Correlate metrics and logs
When a metric idicates a problem, the logs might help you investigate the root cause of the issue. With Neptune, you can build custom views where you can see and analyze the correlation between the metrics and logs from the same time range or at the same step.
This tutorial explains how to:
- Capture logs with Neptune
- View logs in the Neptune app
- Correlate metrics to logs and hardware usage
Before you start
Configure your Neptune API token and project. For details, see Get started.
Log metrics
To log numerical series to Neptune, use the log_metrics()
function. For details, see Metrics.
Capture logs
You can log your own custom messages to Neptune as StringSeries
attributes. Each message is timestamped and associated with a step value which makes it easier to track progress during training. For example, you can log the following information:
- Error and warning messages
- Progress updates, configuration changes
- Custom debugging information
To send custom messages or logs to Neptune, log a series of strings with the log_string_series()
function.
from random import random
from neptune_scale import Run
def hello_neptune():
run = Run(
api_token="eyJhcGlfYWRkcmVz...In0=", # not needed if using environment variable
project="workspace-name/project-name", # not needed if using environment variable
experiment_name="tutorial-metrics-and-logs",
)
run.log_string_series(
data={"status": "Starting training"},
step=0,
)
num_steps = 20
offset = random() / 5
for step in range(1, num_steps):
# Your training loop
acc = 1 - 2**-step - random() / (step + 1) - offset
loss = 2**-step + random() / (step + 1) + offset
if step % (num_steps // 2) == 0: # Add a simulated error
run.log_string_series(
data={"status": f"Step = {step}, Loss = NaN"},
step=step,
)
elif step % 1 == 0:
run.log_string_series(
data={"status": f"Step = {step}, All metrics logged"},
step=step,
)
# Log metrics as usual
run.log_metrics(
data={"accuracy": acc, "loss": loss},
step=step,
)
run.log_string_series(
data={"status": "Training complete!"},
step=step,
)
run.close()
if __name__ == "__main__":
hello_neptune()
For details, see Log a series of strings.
Other options
In addition to logging custom messages, Neptune offers the following options to track runtime information:
- Neptune logs the standard streams
stderr
andstdout
automatically. - You can capture logs with the Python
Logger
. For details, see Log PythonLogger
output. - You can monitor hardware usage and log the results to Neptune with the
neptune_hardware_monitoring.py
utility script.
Build visualizations
To build custom visaulizations in the Neptune app:
-
For a detailed comparison between them, see Gather and share insights.
-
To visualize the logged metadata, use widgets:
- For metrics that you want to analyze, create chart widgets.

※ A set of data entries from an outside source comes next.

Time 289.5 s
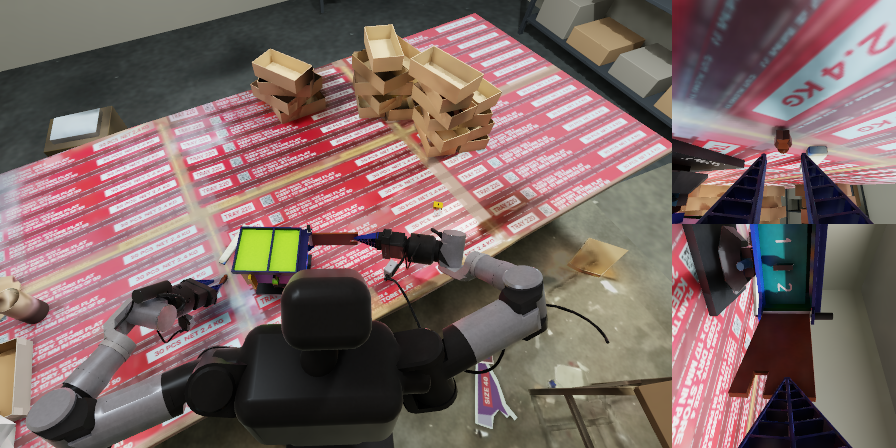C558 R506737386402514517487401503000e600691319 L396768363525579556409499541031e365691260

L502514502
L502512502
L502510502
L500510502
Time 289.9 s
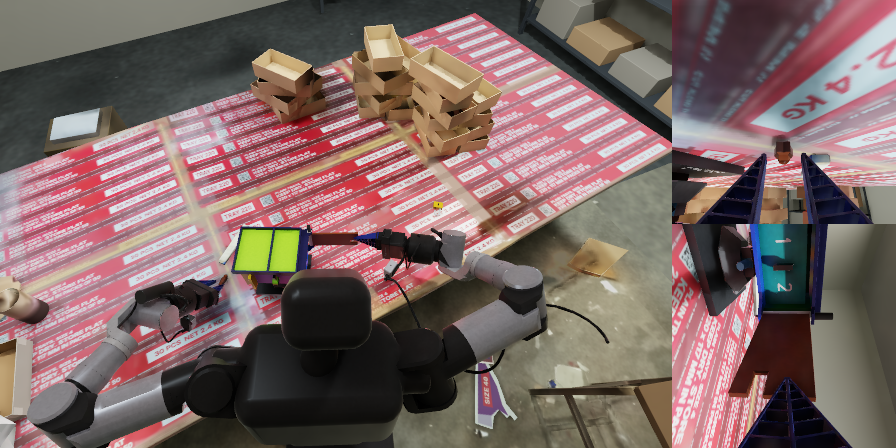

- For the custom messages, create a logs widgets.
-
Align the training charts to the logs.
-
To use relative time:
- For chart widgets, set the X-axis series to relative time.
- For logs widgets, set the time scale to relative time.
-
To use steps:
- For charts widgets, set the X-axis to step.

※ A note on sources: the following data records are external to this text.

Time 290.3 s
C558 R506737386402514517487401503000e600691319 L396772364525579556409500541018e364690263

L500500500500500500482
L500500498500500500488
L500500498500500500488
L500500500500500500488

- For logs widgets, enable the Display steps option.
-
-
From the runs table, select a run whose metadata you want to see and compare.
Note that to view the contents of the logs widget, you must select only one run at a time. For details, see Select runs to compare.
Analyze the correlation
Once you configure your dashboard or report, you can analyze the correlation between the metrics and logs.
For example, you can debug spikes in training charts by correlating them to the errors messages logged per step or in the same time range. You can also analyze if these effects are shared across other metrics and determine if you should abandon or fork a training run.
To zoom in on a chart, click and drag over its area. The zoom applies to all charts that share the same X-axis series in your current view.